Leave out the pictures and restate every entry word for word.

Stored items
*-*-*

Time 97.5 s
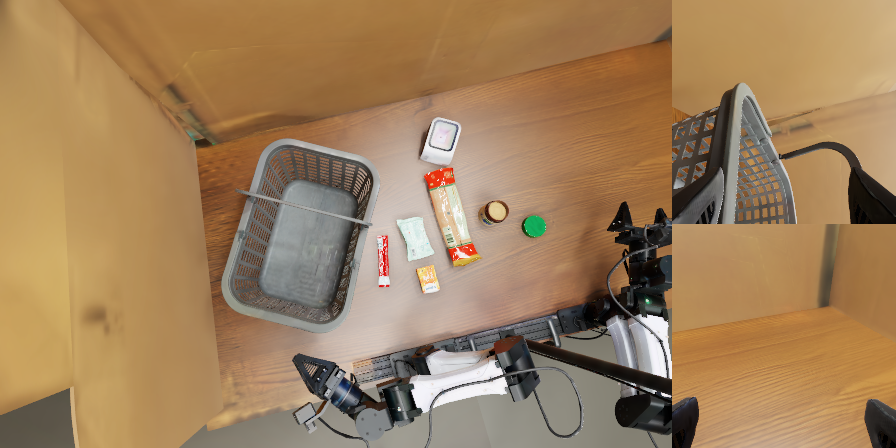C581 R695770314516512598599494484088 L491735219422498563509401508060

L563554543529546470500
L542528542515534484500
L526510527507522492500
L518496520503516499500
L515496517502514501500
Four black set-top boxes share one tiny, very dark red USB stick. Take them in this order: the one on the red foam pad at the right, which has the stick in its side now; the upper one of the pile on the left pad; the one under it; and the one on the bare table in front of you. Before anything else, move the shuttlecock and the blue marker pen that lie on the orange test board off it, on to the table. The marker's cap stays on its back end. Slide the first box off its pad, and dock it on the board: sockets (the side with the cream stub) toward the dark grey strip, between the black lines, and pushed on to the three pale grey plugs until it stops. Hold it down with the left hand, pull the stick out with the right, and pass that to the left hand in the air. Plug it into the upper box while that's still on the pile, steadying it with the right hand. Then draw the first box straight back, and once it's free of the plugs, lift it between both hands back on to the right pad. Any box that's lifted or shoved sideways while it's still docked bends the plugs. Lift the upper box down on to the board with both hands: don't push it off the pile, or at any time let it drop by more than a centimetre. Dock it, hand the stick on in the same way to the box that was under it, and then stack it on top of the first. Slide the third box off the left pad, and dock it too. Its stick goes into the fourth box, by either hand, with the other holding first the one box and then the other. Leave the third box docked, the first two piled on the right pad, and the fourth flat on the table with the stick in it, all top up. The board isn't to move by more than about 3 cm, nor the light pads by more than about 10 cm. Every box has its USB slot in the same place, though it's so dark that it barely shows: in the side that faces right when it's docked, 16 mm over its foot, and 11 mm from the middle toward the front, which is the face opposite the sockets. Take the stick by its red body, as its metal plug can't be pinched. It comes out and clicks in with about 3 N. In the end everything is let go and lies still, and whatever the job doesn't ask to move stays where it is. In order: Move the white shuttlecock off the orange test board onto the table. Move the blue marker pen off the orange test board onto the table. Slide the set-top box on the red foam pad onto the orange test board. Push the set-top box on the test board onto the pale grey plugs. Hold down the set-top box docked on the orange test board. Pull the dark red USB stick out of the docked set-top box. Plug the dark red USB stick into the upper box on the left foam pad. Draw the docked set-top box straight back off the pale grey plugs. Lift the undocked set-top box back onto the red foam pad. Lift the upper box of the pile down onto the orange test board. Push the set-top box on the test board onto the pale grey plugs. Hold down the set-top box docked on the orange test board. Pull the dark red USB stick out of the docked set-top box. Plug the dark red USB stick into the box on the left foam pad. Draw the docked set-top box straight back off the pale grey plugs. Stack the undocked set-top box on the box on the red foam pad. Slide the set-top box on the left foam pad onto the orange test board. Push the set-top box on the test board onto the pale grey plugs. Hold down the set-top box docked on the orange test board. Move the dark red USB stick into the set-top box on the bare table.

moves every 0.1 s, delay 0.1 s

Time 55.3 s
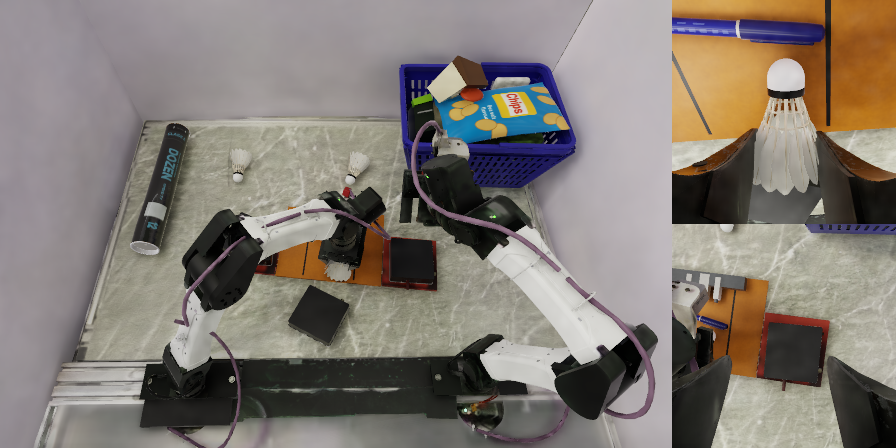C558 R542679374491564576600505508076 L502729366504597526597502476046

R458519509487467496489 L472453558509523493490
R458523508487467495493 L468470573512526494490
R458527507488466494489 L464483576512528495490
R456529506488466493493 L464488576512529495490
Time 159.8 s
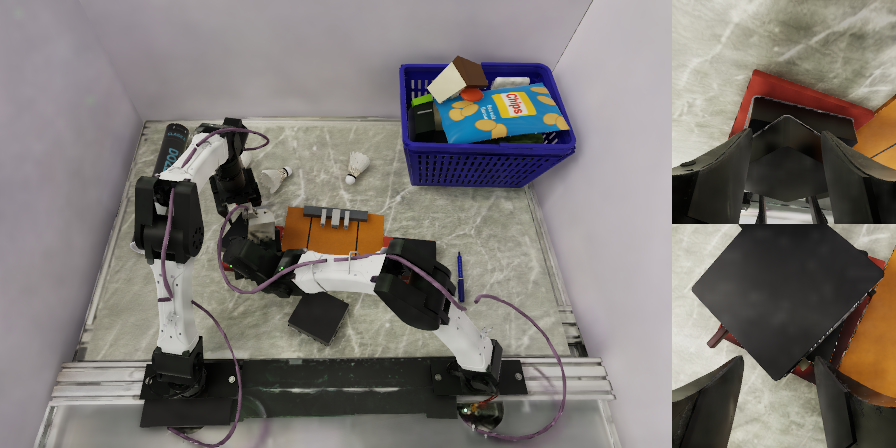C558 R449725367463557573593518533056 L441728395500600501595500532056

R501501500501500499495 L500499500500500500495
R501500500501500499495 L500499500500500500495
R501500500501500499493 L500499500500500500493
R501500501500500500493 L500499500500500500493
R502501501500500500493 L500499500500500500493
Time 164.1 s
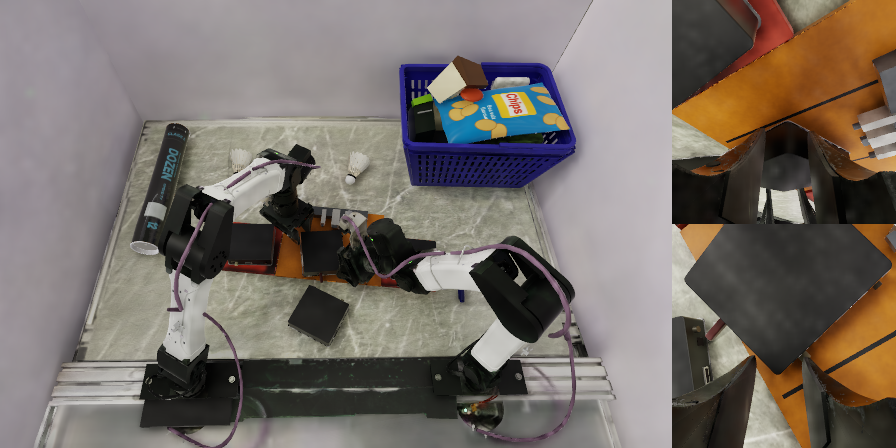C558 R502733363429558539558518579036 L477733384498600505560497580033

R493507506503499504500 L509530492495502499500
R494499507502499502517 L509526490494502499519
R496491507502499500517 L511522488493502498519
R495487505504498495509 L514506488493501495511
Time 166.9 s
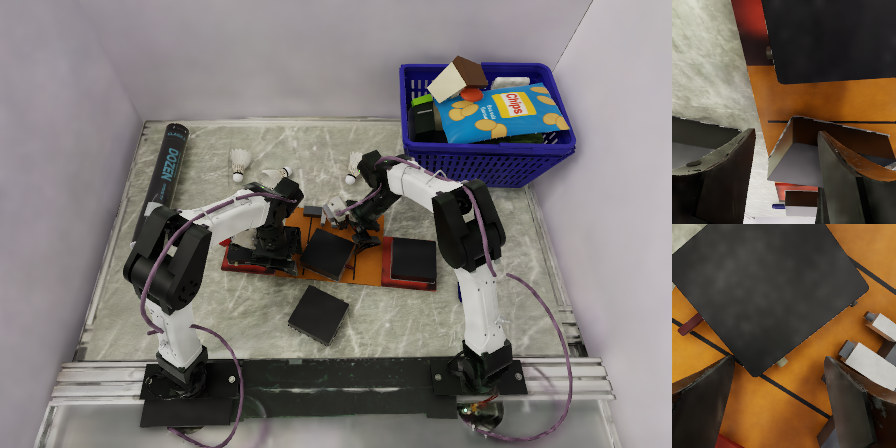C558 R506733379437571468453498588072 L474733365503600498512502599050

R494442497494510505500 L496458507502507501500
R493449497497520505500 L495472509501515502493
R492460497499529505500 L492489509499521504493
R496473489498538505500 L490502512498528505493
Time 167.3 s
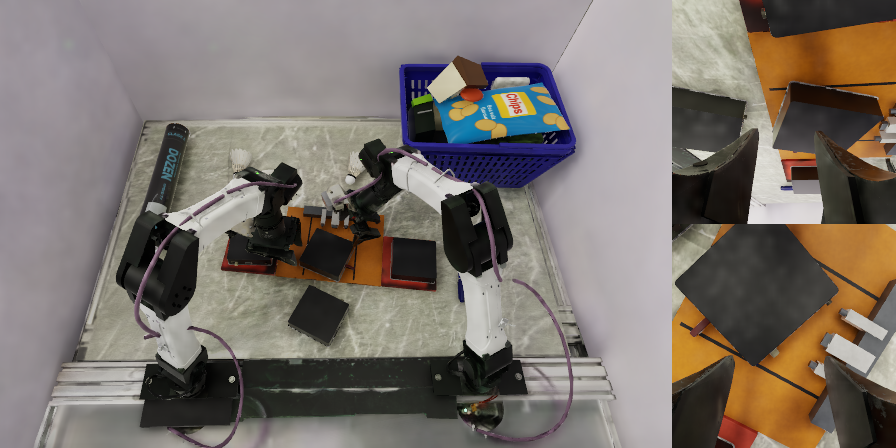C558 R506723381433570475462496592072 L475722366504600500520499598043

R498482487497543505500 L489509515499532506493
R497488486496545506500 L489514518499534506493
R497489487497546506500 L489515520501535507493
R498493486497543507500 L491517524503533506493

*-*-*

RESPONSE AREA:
Time 97.5 s
C581 R695770314516512598599494484088 L491735219422498563509401508060

L563554543529546470500
L542528542515534484500
L526510527507522492500
L518496520503516499500
L515496517502514501500
Four black set-top boxes share one tiny, very dark red USB stick. Take them in this order: the one on the red foam pad at the right, which has the stick in its side now; the upper one of the pile on the left pad; the one under it; and the one on the bare table in front of you. Before anything else, move the shuttlecock and the blue marker pen that lie on the orange test board off it, on to the table. The marker's cap stays on its back end. Slide the first box off its pad, and dock it on the board: sockets (the side with the cream stub) toward the dark grey strip, between the black lines, and pushed on to the three pale grey plugs until it stops. Hold it down with the left hand, pull the stick out with the right, and pass that to the left hand in the air. Plug it into the upper box while that's still on the pile, steadying it with the right hand. Then draw the first box straight back, and once it's free of the plugs, lift it between both hands back on to the right pad. Any box that's lifted or shoved sideways while it's still docked bends the plugs. Lift the upper box down on to the board with both hands: don't push it off the pile, or at any time let it drop by more than a centimetre. Dock it, hand the stick on in the same way to the box that was under it, and then stack it on top of the first. Slide the third box off the left pad, and dock it too. Its stick goes into the fourth box, by either hand, with the other holding first the one box and then the other. Leave the third box docked, the first two piled on the right pad, and the fourth flat on the table with the stick in it, all top up. The board isn't to move by more than about 3 cm, nor the light pads by more than about 10 cm. Every box has its USB slot in the same place, though it's so dark that it barely shows: in the side that faces right when it's docked, 16 mm over its foot, and 11 mm from the middle toward the front, which is the face opposite the sockets. Take the stick by its red body, as its metal plug can't be pinched. It comes out and clicks in with about 3 N. In the end everything is let go and lies still, and whatever the job doesn't ask to move stays where it is. In order: Move the white shuttlecock off the orange test board onto the table. Move the blue marker pen off the orange test board onto the table. Slide the set-top box on the red foam pad onto the orange test board. Push the set-top box on the test board onto the pale grey plugs. Hold down the set-top box docked on the orange test board. Pull the dark red USB stick out of the docked set-top box. Plug the dark red USB stick into the upper box on the left foam pad. Draw the docked set-top box straight back off the pale grey plugs. Lift the undocked set-top box back onto the red foam pad. Lift the upper box of the pile down onto the orange test board. Push the set-top box on the test board onto the pale grey plugs. Hold down the set-top box docked on the orange test board. Pull the dark red USB stick out of the docked set-top box. Plug the dark red USB stick into the box on the left foam pad. Draw the docked set-top box straight back off the pale grey plugs. Stack the undocked set-top box on the box on the red foam pad. Slide the set-top box on the left foam pad onto the orange test board. Push the set-top box on the test board onto the pale grey plugs. Hold down the set-top box docked on the orange test board. Move the dark red USB stick into the set-top box on the bare table.

moves every 0.1 s, delay 0.1 s

Time 55.3 s
C558 R542679374491564576600505508076 L502729366504597526597502476046

R458519509487467496489 L472453558509523493490
R458523508487467495493 L468470573512526494490
R458527507488466494489 L464483576512528495490
R456529506488466493493 L464488576512529495490
Time 159.8 s
C558 R449725367463557573593518533056 L441728395500600501595500532056

R501501500501500499495 L500499500500500500495
R501500500501500499495 L500499500500500500495
R501500500501500499493 L500499500500500500493
R501500501500500500493 L500499500500500500493
R502501501500500500493 L500499500500500500493
Time 164.1 s
C558 R502733363429558539558518579036 L477733384498600505560497580033

R493507506503499504500 L509530492495502499500
R494499507502499502517 L509526490494502499519
R496491507502499500517 L511522488493502498519
R495487505504498495509 L514506488493501495511
Time 166.9 s
C558 R506733379437571468453498588072 L474733365503600498512502599050

R494442497494510505500 L496458507502507501500
R493449497497520505500 L495472509501515502493
R492460497499529505500 L492489509499521504493
R496473489498538505500 L490502512498528505493
Time 167.3 s
C558 R506723381433570475462496592072 L475722366504600500520499598043

R498482487497543505500 L489509515499532506493
R497488486496545506500 L489514518499534506493
R497489487497546506500 L489515520501535507493
R498493486497543507500 L491517524503533506493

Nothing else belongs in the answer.